Finiamo Macquarie Street e ci infiliamo nei Royal Botanic Garden. Sono dei giardini fantastici e perfettamente curati. Un cartello invita a calpestare le aiuole, sedersi sui prati, fare pic-nic, poiché vogliono che il giardino sia vissuto come lo sarebbe un giardino lasciato libero.
Ci adeguiamo: io e Ale ci togliamo i sandali e via… a piedi nudi sull’erba. Ale ovviamente continua a cercare nuove prospettive per fotografare l’Harbour Bridge (il ponte sulla baia) e l’Opera House.
Ed in effetti qui, come giri un angolo, ti si offrono paesaggi sempre nuovi. Anche per questo è bello bighellonare per Sydney.
Il giardino è pieno di gente: chi dorme al sole, chi legge, chi disegna, chi corre o passeggia. Eppure il posto è tanto grande che si possono fare foto senza che si avvisti anima viva.

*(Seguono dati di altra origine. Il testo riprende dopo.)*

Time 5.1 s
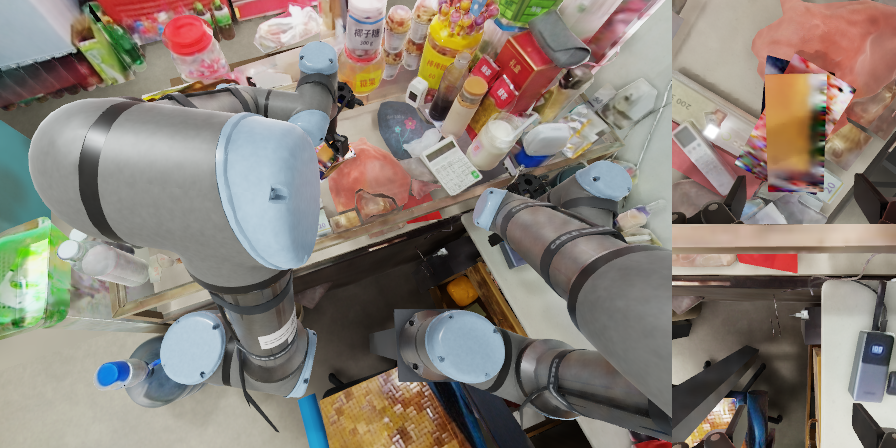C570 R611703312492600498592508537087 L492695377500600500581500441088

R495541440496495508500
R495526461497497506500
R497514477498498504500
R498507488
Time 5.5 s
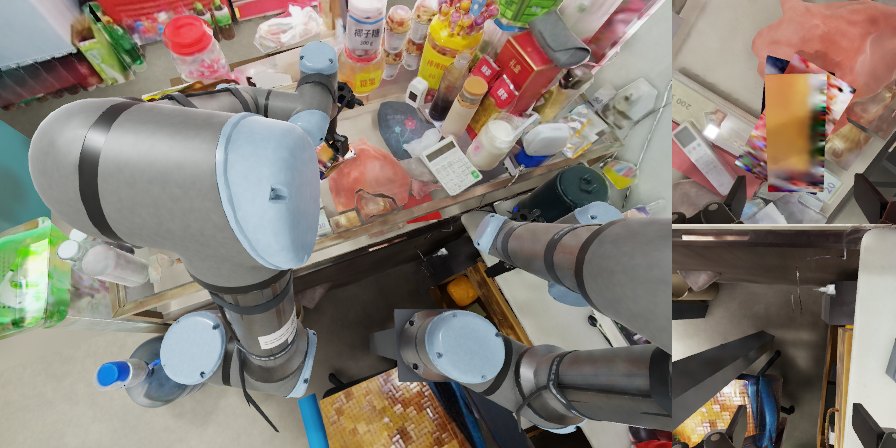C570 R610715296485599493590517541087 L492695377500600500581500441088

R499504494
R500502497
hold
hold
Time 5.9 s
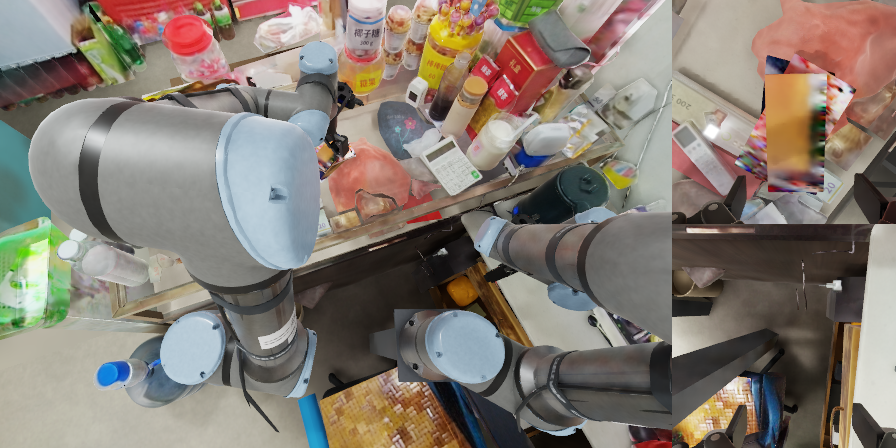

Alla fine del giardino c’è l’Opera House.
E’ tardi, andiamo a mangiare nel posto gremito dell’altro giorno sotto un centro commerciale che non è il Queen Victoria Building come io avevo creduto, ma è un altro, collegato per via sotterranea (gli australiani cominciano a spaventarmi).

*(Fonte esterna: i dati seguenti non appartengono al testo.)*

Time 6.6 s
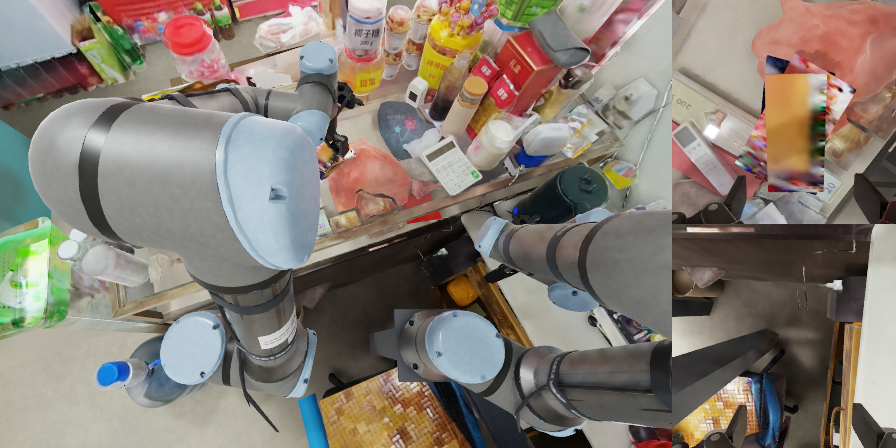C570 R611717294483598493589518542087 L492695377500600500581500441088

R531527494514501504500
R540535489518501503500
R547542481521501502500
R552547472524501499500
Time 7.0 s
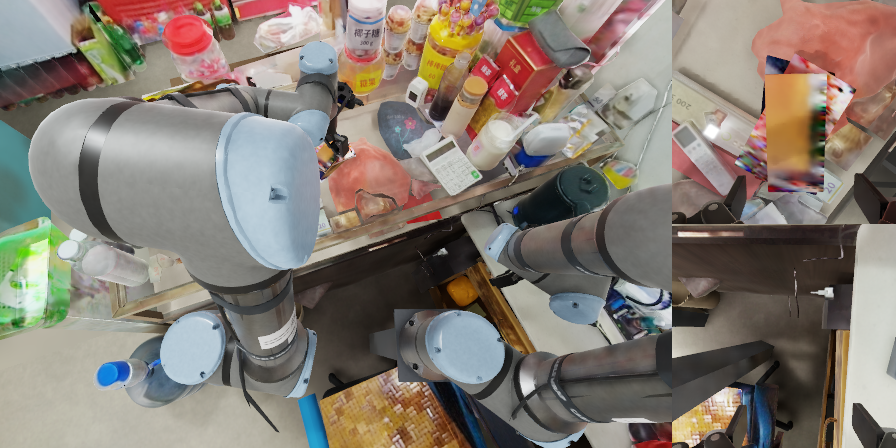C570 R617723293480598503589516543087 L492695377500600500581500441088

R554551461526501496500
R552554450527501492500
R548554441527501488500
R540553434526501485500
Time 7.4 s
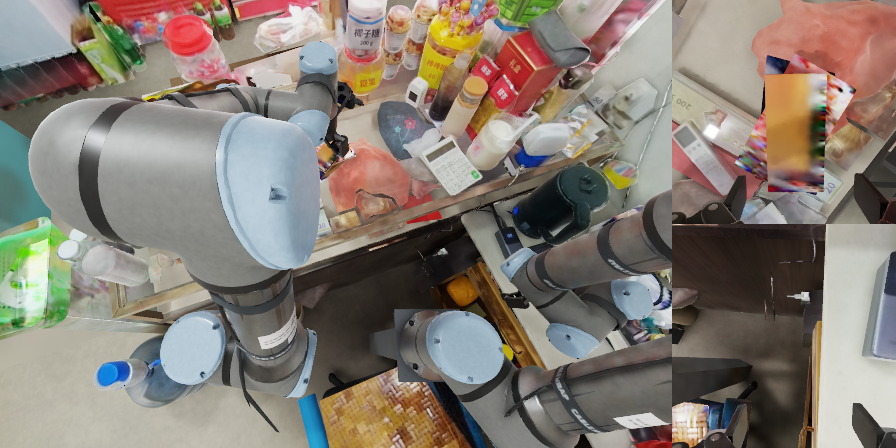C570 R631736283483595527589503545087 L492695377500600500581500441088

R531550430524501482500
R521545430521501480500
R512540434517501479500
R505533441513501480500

Santi, memore di ieri, trova un chiosco e gli spiega per filo e per segno cosa vuole. La ragazza chiede: “Ci vuole insieme riso o noodle?”. “Né l’uno né l’altro” rispondiamo noi. Faccia perplessa. Forse non è previsto non mangiare riso o noodle in accompagnamento ad un piatto ma il cliente ha sempre ragione e Santi ottiene il suo piatto di pesce misto.
Alessandra e Gianni, ancora in crisi dal pranzo del giorno prima prendono un assaggio di Sushi in due e ripiegano verso un chiosco super-sano: yogurt e frutta per Ale, smoothy (frullato ghiacciato) di mango, ananas e blueberry (credo mirtilli, ma non ho certezza, qui hanno 27 tipi di berry diversi) per Gianni.
Dopo pranzo visitiamo il più bel negozio di modellistica che abbiamo mai visto. Ci sono modellini da costruire di ogni tipo e dimensione. Scatole di Meccano enormi e di Lego Technics da favola a 50 AUD (meno di 40 euro). Peccato non avere figli piccoli…
Vogliamo tornare a casa presto, quindi andiamo al supermercato che ci hanno detto essere vicino casa (che ancora non avevamo visitato) per fare la spesa.
Parliamo del concetto di vicino per un australiano: visto che tra due città ci sono in media 1000 km, forse ci dovevamo aspettare che il supermercato non fosse dietro l’angolo. Ci vogliono 20 minuti di autobus per arrivarci.
Dopo 10 minuti di cammino dal capolinea arriviamo ad un centro commerciale. Il supermercato, ci dicono, è al livello 2, scendendo.
Il livello della strada è infatti il livello 4 del centro commerciale. Ormai siamo qui, diamo un’occhiata. Giriamo per mezz’ora tra i negozi, senza vedere la fine di questo sterminato edificio. Saliamo al piano superiore, poi ancora a quello di sopra. Siamo al livello 6 e c’è ancora un altro piano. Non ce la possiamo fare.
Ce ne torniamo fino al piano 2 ed andiamo a fare la spesa.
Una curiosità, ad ogni piano c’è almeno un parrucchiere ed un paio di centri per manicure.
Tornati a casa, Ale decide di fare merenda (perché in tutto questo si son fatte le 17.30). Si tosta una fetta del pane strano che hanno qua e si mette a guardare dal vetro della finestra. In un attimo il davanzale si riempie di cacatua.
Decidiamo di dare un pezzo di pane anche a loro. Prendono il pane ma non rimangono soddisfatti. Forse dovevamo bagnarlo in acqua e miele come faceva Julie.
E domani… A Manly… Son tre giorni che lo diciamo. Speriamo sia la volta buona.